Writing is a strange gig.
I never bothered submitting “The White Worm” anywhere else, because (at the time) there weren’t many places I could sell it to. Boy’s Life was the only market I could think of, but they weren’t publishing horror stories. The following year, I instead adapted it into a much longer story for adults, called “A Darker Shade of Winter”. And I now present both stories here, side-by-side. You’ll see their common ground, but I think you’ll also agree that they are very different tales. I should also caution you that they are the work of a younger writer who was still struggling to find his voice, so (to my eyes, at least) they read pretty rough. Maybe you’ll feel differently. Maybe you won’t. But I can’t call this series of books The Complete Short Fiction of Brian Keene if I don’t actually include everything—even the ones that are rough around the edges.
It should also be noted that when these stories were written, the Internet was still new, and just starting to spread into most households. The second story’s references to modems and news reports about websites might seem more than a
bit dated now, but I’ve resisted the urge to update the text.
Eric sniffled, blinking back tears as their laughter surrounded him. Ever since his family had moved here, Luke, Ron and Willie constantly teased him. Today, they’d chased him home from school, demanding his lunch money, ripping his backpack from his shoulders, tossing his books around, and pushing him down face first in the frozen mud.

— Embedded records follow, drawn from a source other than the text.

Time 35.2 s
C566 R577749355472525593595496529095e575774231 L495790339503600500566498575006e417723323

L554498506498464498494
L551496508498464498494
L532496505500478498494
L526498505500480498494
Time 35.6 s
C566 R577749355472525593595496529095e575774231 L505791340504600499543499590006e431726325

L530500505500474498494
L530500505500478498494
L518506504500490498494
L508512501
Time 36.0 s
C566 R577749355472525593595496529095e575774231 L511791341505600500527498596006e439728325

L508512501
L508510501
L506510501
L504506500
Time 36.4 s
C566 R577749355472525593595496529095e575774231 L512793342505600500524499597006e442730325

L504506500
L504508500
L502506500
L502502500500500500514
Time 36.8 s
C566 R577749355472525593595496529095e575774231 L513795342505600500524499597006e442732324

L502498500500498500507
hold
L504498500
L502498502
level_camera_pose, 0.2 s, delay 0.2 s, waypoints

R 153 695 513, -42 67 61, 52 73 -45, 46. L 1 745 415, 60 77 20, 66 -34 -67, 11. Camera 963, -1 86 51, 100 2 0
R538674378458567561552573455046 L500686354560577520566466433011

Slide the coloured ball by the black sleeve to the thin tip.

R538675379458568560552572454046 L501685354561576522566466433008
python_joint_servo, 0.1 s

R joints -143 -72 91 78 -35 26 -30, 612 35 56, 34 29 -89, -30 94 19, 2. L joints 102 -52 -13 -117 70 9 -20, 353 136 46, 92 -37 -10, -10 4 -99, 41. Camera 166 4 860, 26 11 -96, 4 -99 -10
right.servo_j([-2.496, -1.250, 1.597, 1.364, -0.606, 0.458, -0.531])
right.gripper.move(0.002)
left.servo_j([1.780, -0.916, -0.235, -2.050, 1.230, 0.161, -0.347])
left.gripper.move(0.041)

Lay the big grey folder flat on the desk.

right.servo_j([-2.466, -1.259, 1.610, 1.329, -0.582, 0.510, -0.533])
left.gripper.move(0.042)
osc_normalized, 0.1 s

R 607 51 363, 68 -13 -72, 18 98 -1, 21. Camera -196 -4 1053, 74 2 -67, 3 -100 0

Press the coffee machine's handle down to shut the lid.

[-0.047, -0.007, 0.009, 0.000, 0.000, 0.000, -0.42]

“Look, the new kid is gonna cry.” Luke sneered, towering over him. “Crybaby!”
“Leave me alone,” Eric shouted, getting to his feet. He shoved past them, and bent to pick up his books. Willie, who was smaller than Eric, but had the others to hide behind, kicked Eric’s science textbook out into the street.
“We’re not done with you,” Ron called.
Wiping the tears off his muddy face, Eric ran home.
“Eric,” his mother shouted. “How many times have I told you not to slam the door?”
Eric slunk into the kitchen. His mother was busy feeding Janice, his baby sister. His father had his head buried in the newspaper.
“Look at you,” she scolded. “You’re a mess!”
“But...”
“No excuses, young man. Go to your room this second!”
“But Mom...”
“Eric, you heard your mother!” His father’s voice was stern.
Sadly, Eric went upstairs and switched on his computer. He’d asked for a dog for his birthday and got a computer instead. He didn’t mind. His parents paid attention to Janice. The computer paid attention to him. The computer didn’t beat him up or make fun of him.